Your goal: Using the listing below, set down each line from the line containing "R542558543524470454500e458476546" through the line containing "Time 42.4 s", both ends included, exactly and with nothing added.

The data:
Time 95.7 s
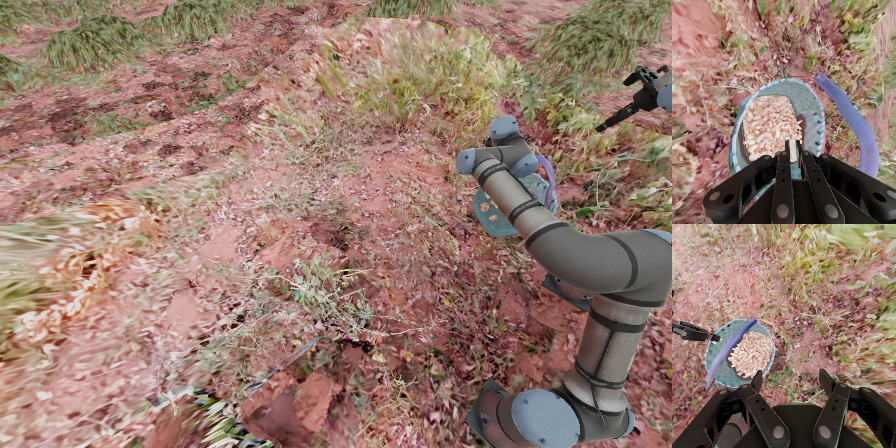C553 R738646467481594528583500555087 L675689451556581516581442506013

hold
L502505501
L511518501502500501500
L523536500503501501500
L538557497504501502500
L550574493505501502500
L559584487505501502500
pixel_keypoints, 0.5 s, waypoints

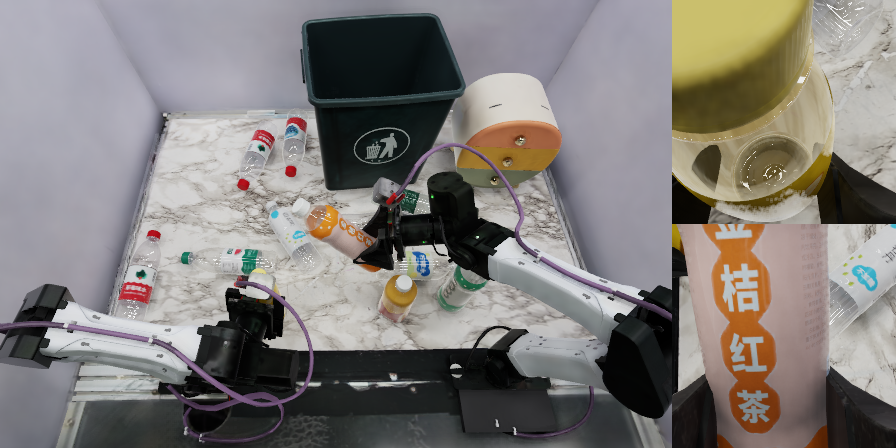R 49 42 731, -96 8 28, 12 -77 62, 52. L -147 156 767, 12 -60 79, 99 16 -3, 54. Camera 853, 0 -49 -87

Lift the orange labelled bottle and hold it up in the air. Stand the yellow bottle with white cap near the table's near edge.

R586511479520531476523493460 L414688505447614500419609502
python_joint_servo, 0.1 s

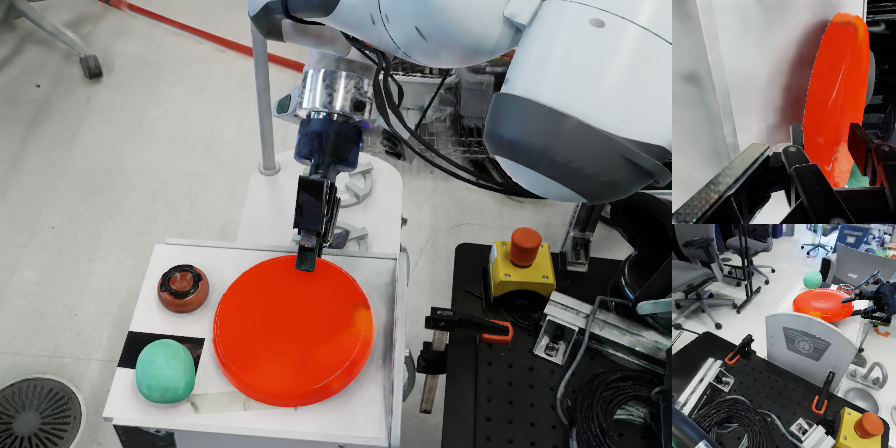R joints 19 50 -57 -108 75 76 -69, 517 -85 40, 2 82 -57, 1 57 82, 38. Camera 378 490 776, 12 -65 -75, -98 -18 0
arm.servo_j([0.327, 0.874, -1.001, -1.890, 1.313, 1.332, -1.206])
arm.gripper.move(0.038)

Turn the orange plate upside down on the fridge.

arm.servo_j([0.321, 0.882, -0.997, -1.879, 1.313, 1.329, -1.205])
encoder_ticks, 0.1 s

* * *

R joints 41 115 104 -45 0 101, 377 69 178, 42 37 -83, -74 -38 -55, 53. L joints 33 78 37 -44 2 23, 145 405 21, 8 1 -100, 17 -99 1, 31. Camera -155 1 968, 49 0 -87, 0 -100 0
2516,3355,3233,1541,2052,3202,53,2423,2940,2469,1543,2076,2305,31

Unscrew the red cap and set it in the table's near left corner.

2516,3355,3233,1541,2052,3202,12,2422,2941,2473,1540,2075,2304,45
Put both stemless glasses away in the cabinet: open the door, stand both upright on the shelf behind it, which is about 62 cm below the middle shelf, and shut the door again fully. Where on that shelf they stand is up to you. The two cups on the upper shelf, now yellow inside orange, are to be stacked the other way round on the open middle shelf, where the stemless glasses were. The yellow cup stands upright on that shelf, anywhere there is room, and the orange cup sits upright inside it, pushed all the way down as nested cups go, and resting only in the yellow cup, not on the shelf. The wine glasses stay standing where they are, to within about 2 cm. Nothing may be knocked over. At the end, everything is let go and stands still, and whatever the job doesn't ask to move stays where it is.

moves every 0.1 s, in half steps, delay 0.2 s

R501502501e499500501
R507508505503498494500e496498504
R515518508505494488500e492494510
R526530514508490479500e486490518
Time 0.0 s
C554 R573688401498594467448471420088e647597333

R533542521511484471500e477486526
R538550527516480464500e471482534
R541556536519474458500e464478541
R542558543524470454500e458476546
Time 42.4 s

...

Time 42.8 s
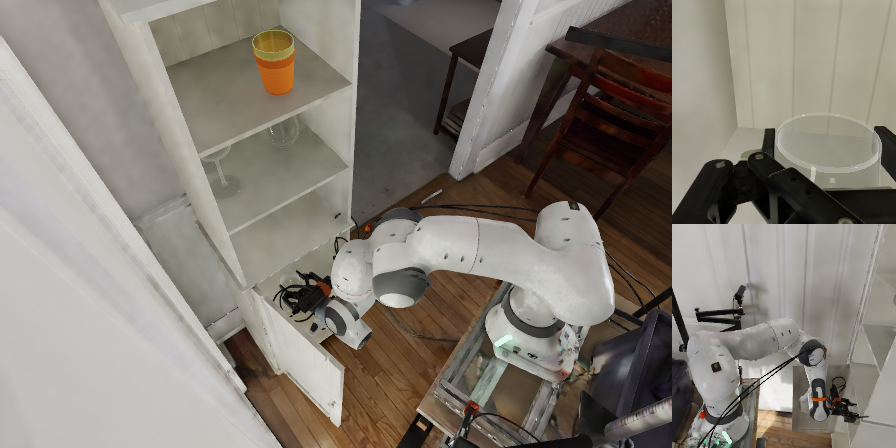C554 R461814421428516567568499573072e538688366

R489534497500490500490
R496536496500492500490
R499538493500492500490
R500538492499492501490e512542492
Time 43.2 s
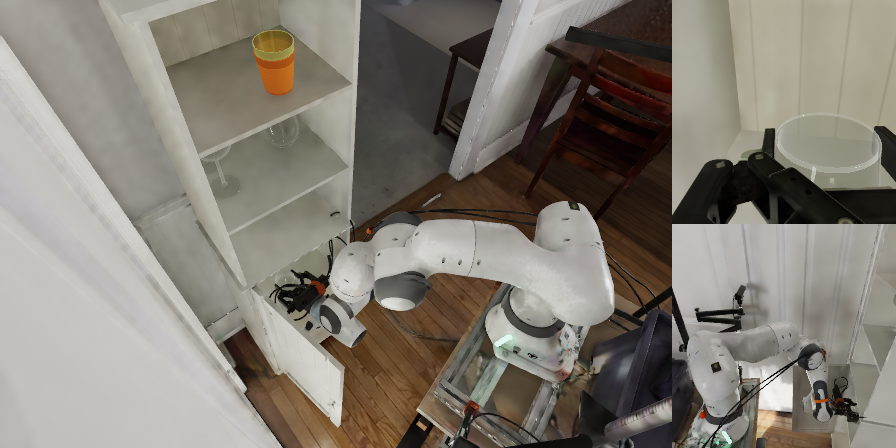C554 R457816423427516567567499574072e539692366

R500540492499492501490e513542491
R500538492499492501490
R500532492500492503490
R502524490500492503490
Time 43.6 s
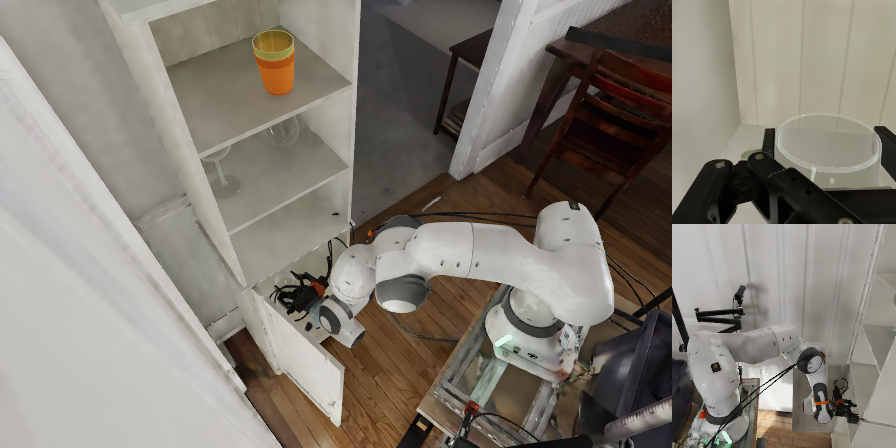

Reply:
R542558543524470454500e458476546
Time 42.4 s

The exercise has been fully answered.